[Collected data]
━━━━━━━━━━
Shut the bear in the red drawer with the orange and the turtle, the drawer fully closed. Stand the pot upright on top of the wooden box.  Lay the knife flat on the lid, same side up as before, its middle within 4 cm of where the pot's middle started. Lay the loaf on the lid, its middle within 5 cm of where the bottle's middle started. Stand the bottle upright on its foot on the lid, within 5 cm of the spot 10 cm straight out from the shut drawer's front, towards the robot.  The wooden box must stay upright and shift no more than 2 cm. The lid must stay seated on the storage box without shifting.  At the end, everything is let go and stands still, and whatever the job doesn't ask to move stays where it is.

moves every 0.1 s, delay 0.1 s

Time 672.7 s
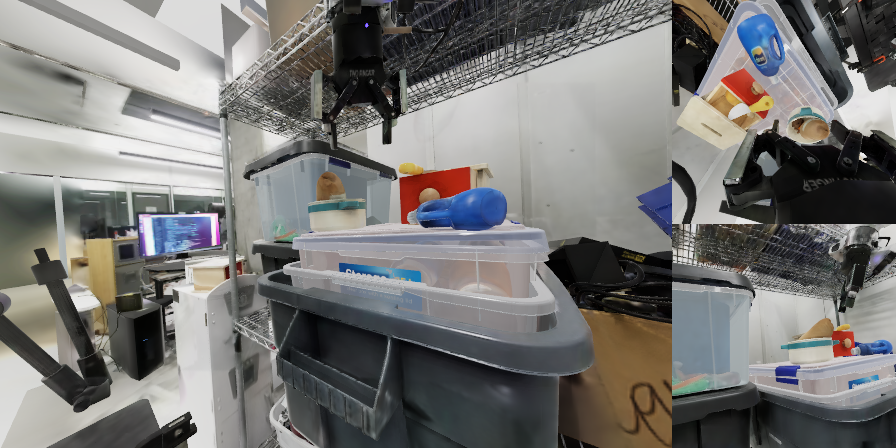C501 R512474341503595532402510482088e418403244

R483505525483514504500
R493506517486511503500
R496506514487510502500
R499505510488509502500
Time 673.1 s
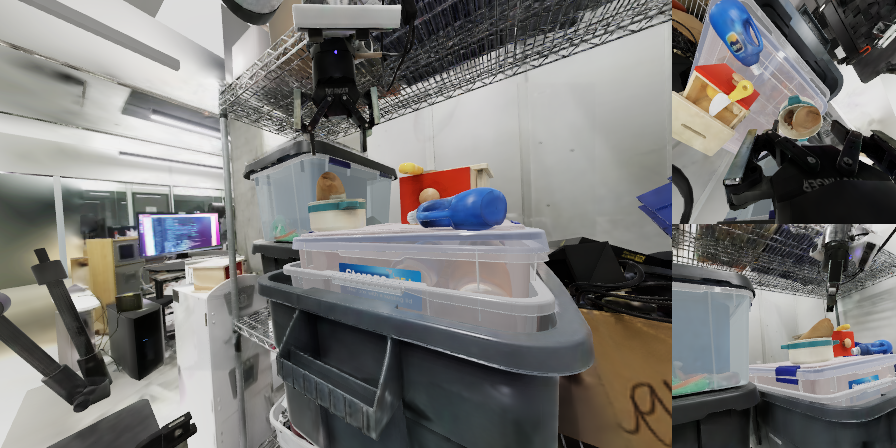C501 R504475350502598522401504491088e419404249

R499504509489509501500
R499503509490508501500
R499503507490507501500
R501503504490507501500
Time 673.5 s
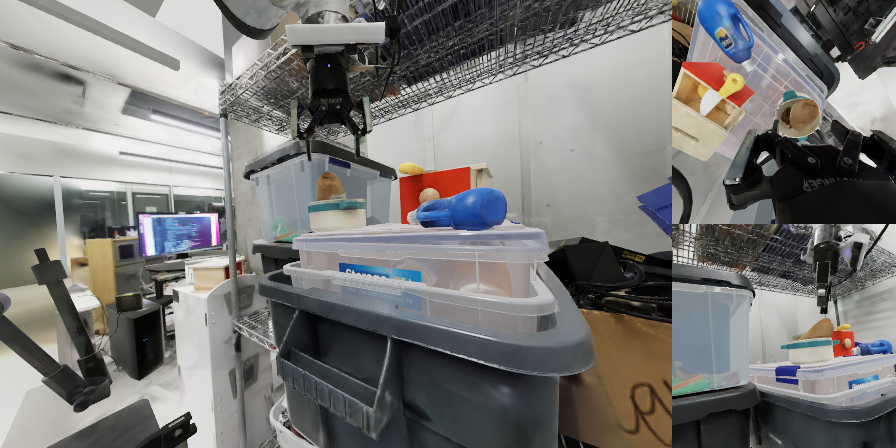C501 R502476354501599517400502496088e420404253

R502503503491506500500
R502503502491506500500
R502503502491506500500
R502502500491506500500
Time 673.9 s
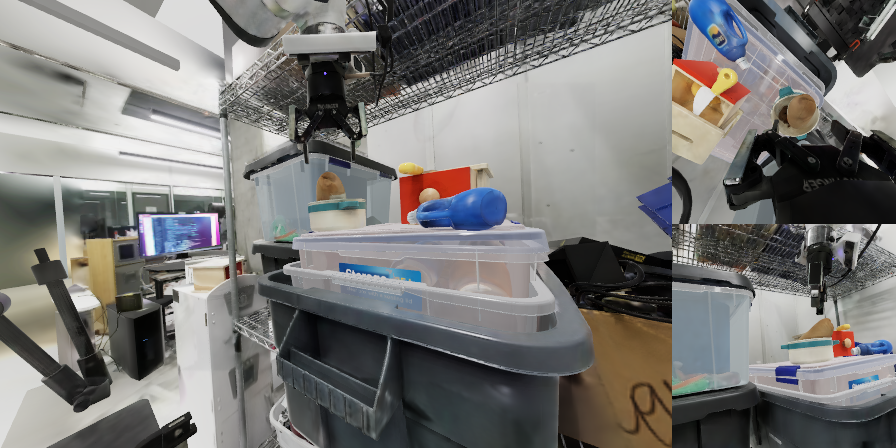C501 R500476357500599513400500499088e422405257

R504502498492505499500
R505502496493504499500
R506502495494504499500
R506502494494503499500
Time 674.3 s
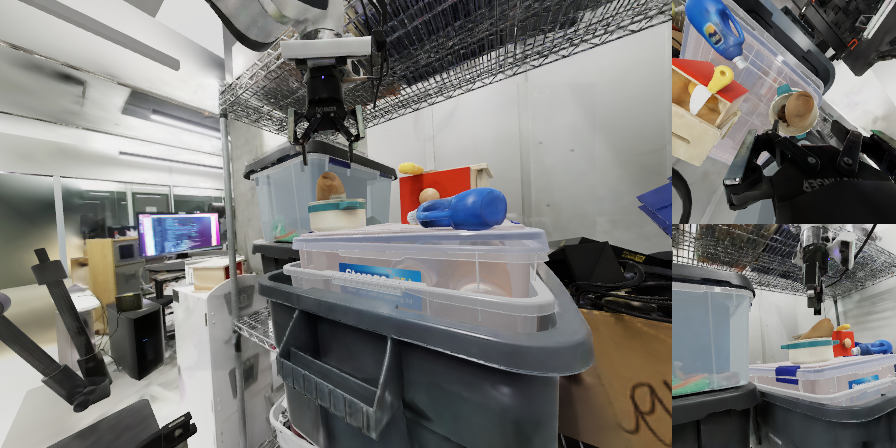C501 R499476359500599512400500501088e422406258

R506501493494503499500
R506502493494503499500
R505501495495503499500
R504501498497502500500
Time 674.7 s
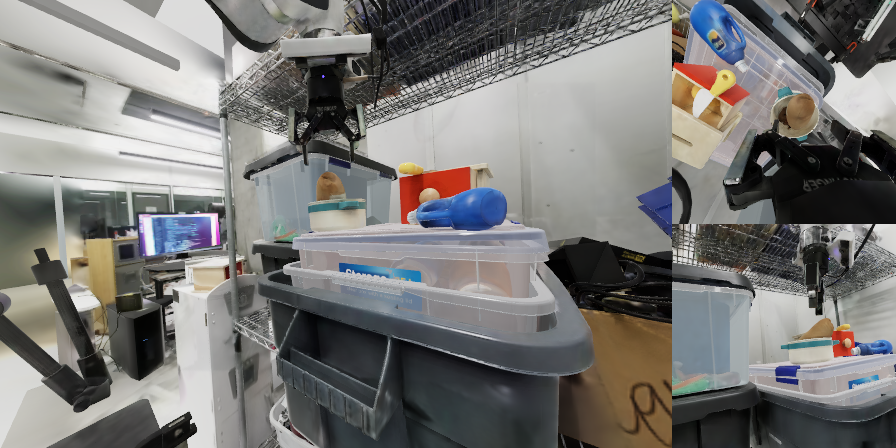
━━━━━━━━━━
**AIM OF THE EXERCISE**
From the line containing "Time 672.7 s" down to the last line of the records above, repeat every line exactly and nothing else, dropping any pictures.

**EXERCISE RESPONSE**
Time 672.7 s
C501 R512474341503595532402510482088e418403244

R483505525483514504500
R493506517486511503500
R496506514487510502500
R499505510488509502500
Time 673.1 s
C501 R504475350502598522401504491088e419404249

R499504509489509501500
R499503509490508501500
R499503507490507501500
R501503504490507501500
Time 673.5 s
C501 R502476354501599517400502496088e420404253

R502503503491506500500
R502503502491506500500
R502503502491506500500
R502502500491506500500
Time 673.9 s
C501 R500476357500599513400500499088e422405257

R504502498492505499500
R505502496493504499500
R506502495494504499500
R506502494494503499500
Time 674.3 s
C501 R499476359500599512400500501088e422406258

R506501493494503499500
R506502493494503499500
R505501495495503499500
R504501498497502500500
Time 674.7 s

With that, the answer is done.